Information is “that which is conveyed, and possibly amenable to analysis and interpretation, through data and the context in which the data [is] assembled.”2

Example: Give meaning through rational connection. 555-346-7864 is a phone number.

Knowledge is “awareness, understanding, or information that has been obtained by experience or study, and that is either in a person’s mind or possessed by people generally.”3

Example: Apply useful meaning to the phone number. 555-346-7864 is Jim’s number; he is the owner of a manufacturing business.

Automation is “the ability of software systems and equipment to perform repetitive, monotonous tasks.”4

Examples: text notifications on your smart device, assembly lines, and out-of-office replies.

Deep Learning/Machine Learning is “a type of artificial intelligence that uses algorithms (sets of mathematical instructions or rules) based on the way the human brain operates” and “the process of computers changing the way they carry out tasks by learning from new data, without a human being needing to give instructions in the form of a program.”5

Example: speech and image recognition.

Artificial Intelligence is “the ability of machines to perform tasks that normally require human intelligence—recognizing patterns, learning from experience, drawing conclusions, making predictions, acting, and more—whether digitally or as the smart software behind autonomous physical systems.”“AI makes it possible for machines to learn from experience, adjust to new inputs and perform human-like tasks.”7

Examples: autonomous vehicles, smart assistants like Siri, and grammar predictions.

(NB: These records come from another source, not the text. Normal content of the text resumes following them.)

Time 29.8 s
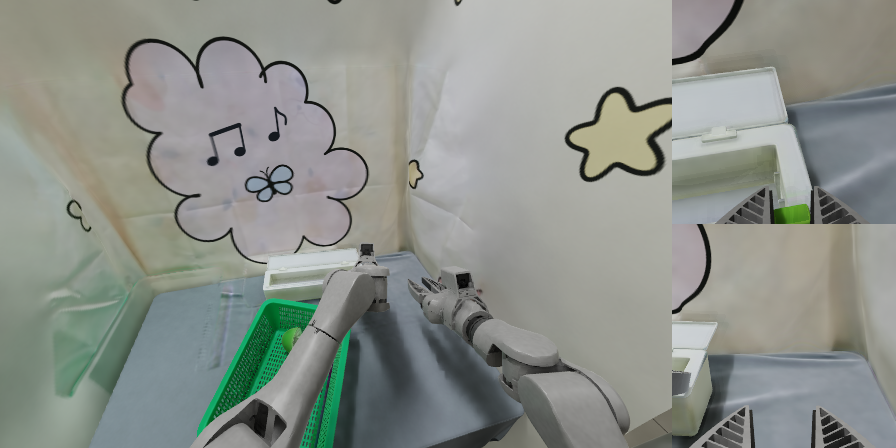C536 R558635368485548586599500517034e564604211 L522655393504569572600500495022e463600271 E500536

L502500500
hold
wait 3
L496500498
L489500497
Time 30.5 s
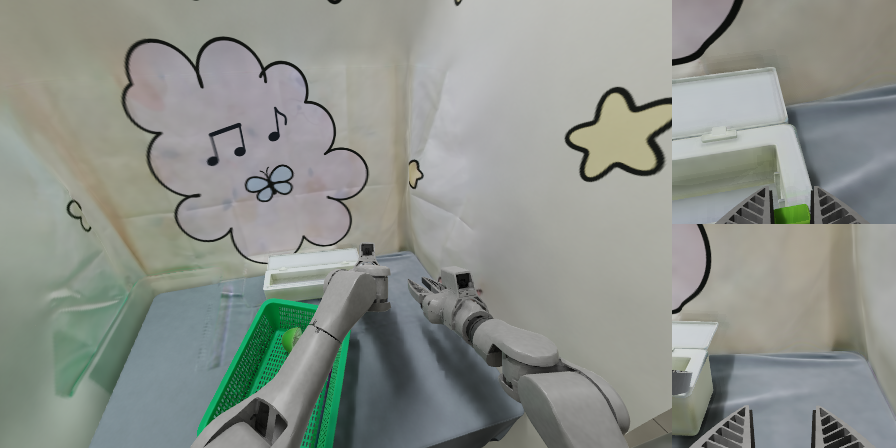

Like anything else, AI is a building process that requires multiple predecessors to execute correctly (Figure 2). It is a sequencing of steps from a repertoire of operations, each building from its predecessor so that the goal is better achieved. In business, certain elements must first be refined or created before reaching the desired end state. For example, stakeholders must be identified, roles and responsibilities defined, project scope created, budget formulated, timeline built, milestones established, goals prioritized, and deliverables defined. The Marine Corps is no different. The Marine Corps Planning Process has taught us that there are precursors to the final execution of a well-developed plan. Before we reach the transition step, we must sufficiently tease out a problem-framing course of action (COA) development, COA wargame, COA comparison and decision, and orders development. Moving from problem framing straight to transition does not work—neither does jumping Marine Corps logistics from its current state to AI without enhancing the predecessors.

Image
Figure 2. (Figure provided by authors.)

Business analytics (data, information, and knowledge) can be accomplished without the use of computers, non-digitally. Even though the use of computers and digital systems can enhance analytics, they can still be accomplished (albeit slower and less efficiently) by non-digital systems and processes. Replicating a non-digital process in digital form should not be confused with automation.

Findings From Relevant Literature
Reading the Commandant’s Sustaining the Force in the 21st Century and Talent Management 2030Marine Corps Gazette articles, and “Stanford University Artificial Intelligence Index Report 2021” provides a great perspective on the direction logistics is headed and the precursors that are necessary before AI exploitation. Military-specific publications establish the status of AI internal to Marine Corps organizations, while academic publications convey a broader perspective and describe the industry overall. Below is a synopsis of those materials to provide readers with a collective understanding and establish common knowledge.

During his time as Commandant, Gen Berger has published several documents that outline his visions for developing a Marine Corps that is relevant and prepared for future conflict environments. A common thread of urgency to address talent and technology shortfalls can be seen throughout the documents:

Sustaining the Force in the 21st Century: Gen Berger states the logistics community must identify the improvements necessary to elevate the MAGTF beyond its current state. He goes on to allude that we must always review, discuss, and debate the capabilities we hope to develop. Finally, he talks about data-driven processes for conversion into actual task-related information.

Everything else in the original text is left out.